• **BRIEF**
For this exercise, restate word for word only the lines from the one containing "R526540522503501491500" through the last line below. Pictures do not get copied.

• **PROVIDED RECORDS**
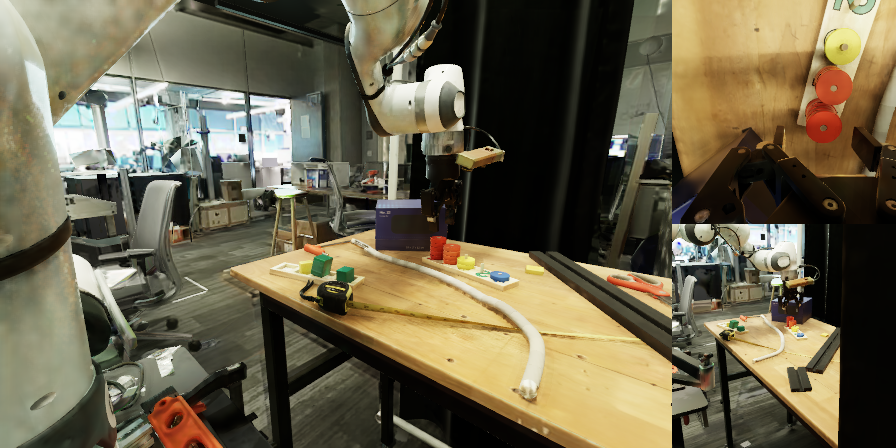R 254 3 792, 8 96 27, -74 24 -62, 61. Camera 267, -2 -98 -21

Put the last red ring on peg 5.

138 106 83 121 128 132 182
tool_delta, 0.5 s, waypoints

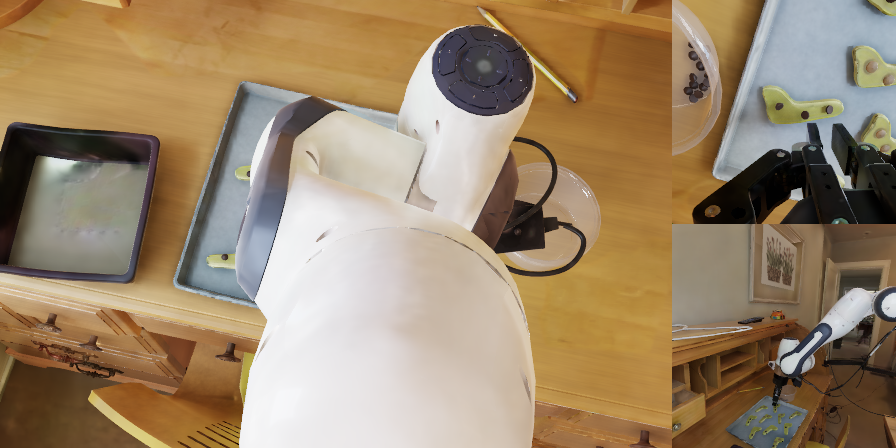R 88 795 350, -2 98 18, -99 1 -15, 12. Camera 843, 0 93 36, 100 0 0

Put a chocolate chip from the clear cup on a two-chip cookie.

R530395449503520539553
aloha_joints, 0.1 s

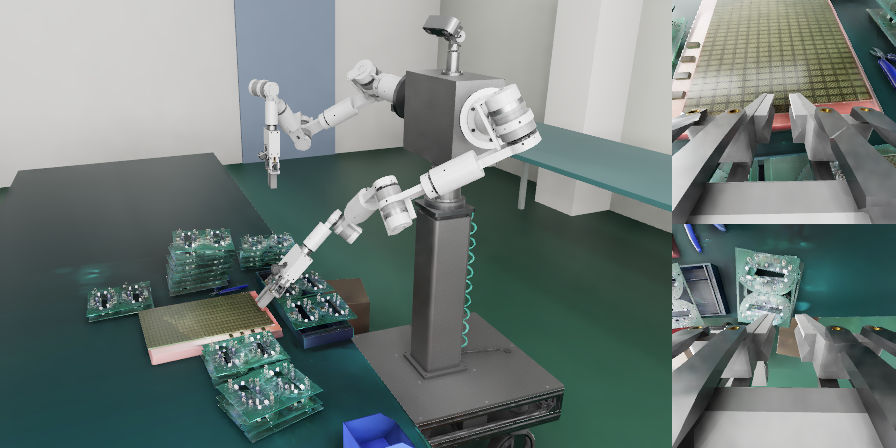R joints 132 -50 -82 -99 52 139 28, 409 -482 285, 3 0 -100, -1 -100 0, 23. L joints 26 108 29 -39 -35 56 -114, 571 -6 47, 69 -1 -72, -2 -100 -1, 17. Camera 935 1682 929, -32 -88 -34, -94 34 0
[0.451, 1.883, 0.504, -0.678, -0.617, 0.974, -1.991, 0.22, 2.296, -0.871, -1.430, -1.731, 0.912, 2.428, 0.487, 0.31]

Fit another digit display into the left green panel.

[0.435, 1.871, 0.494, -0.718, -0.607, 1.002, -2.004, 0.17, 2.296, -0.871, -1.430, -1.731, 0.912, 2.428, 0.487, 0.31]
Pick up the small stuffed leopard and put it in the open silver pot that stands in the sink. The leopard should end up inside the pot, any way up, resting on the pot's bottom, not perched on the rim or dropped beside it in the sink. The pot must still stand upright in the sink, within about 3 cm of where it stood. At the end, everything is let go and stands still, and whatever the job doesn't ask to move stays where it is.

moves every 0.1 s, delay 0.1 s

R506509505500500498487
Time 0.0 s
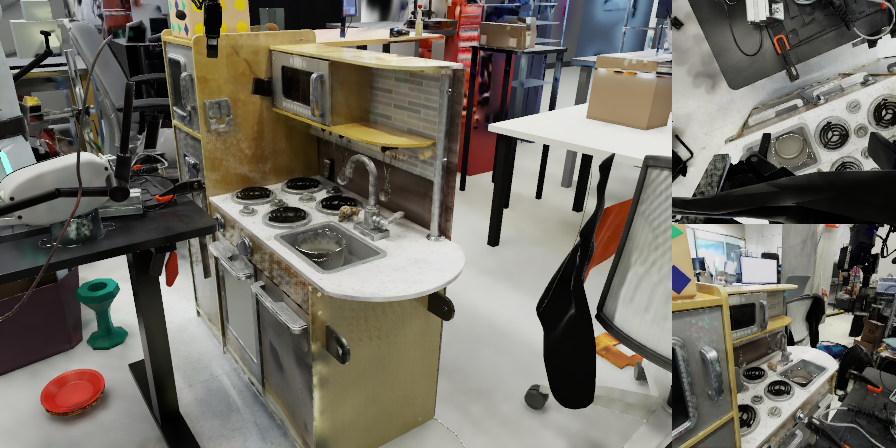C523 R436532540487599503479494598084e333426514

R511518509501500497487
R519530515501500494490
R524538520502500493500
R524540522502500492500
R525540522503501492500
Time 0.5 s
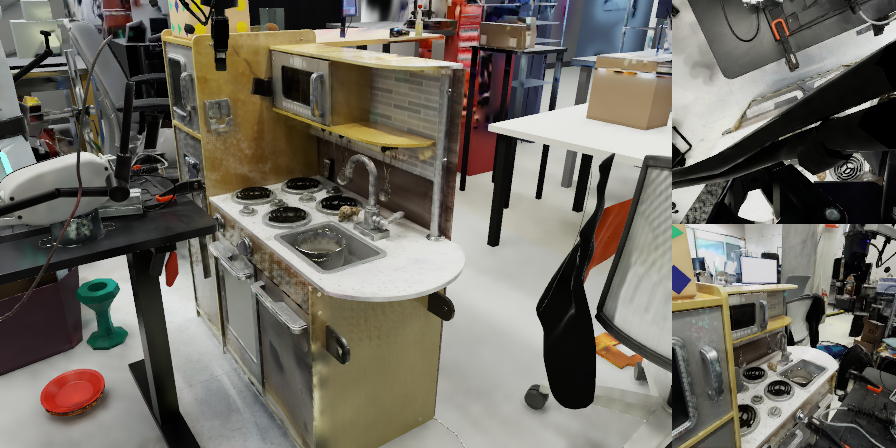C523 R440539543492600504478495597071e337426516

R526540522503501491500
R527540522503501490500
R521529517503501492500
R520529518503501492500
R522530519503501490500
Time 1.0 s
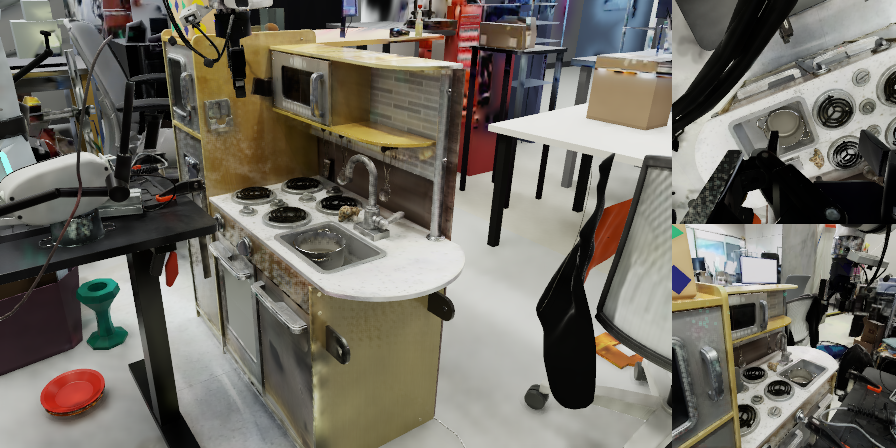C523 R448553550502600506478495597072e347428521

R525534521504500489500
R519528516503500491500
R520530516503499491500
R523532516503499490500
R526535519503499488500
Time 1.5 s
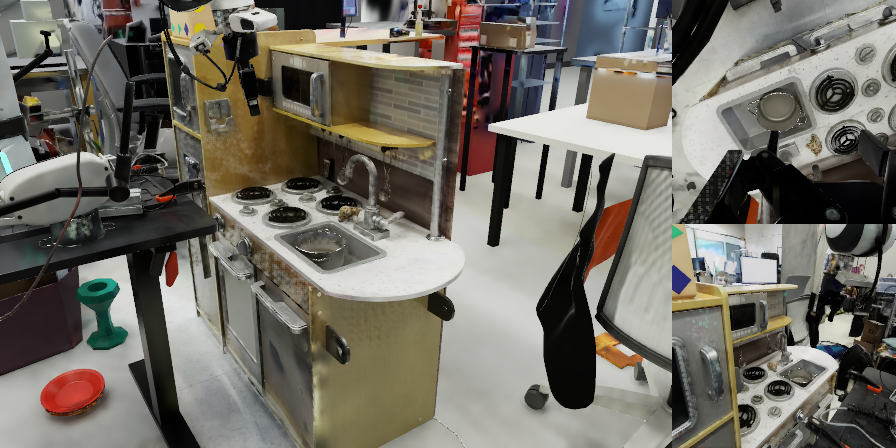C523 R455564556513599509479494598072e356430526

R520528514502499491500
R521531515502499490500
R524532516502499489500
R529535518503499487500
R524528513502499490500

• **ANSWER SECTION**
R526540522503501491500
R527540522503501490500
R521529517503501492500
R520529518503501492500
R522530519503501490500
Time 1.0 s
C523 R448553550502600506478495597072e347428521

R525534521504500489500
R519528516503500491500
R520530516503499491500
R523532516503499490500
R526535519503499488500
Time 1.5 s
C523 R455564556513599509479494598072e356430526

R520528514502499491500
R521531515502499490500
R524532516502499489500
R529535518503499487500
R524528513502499490500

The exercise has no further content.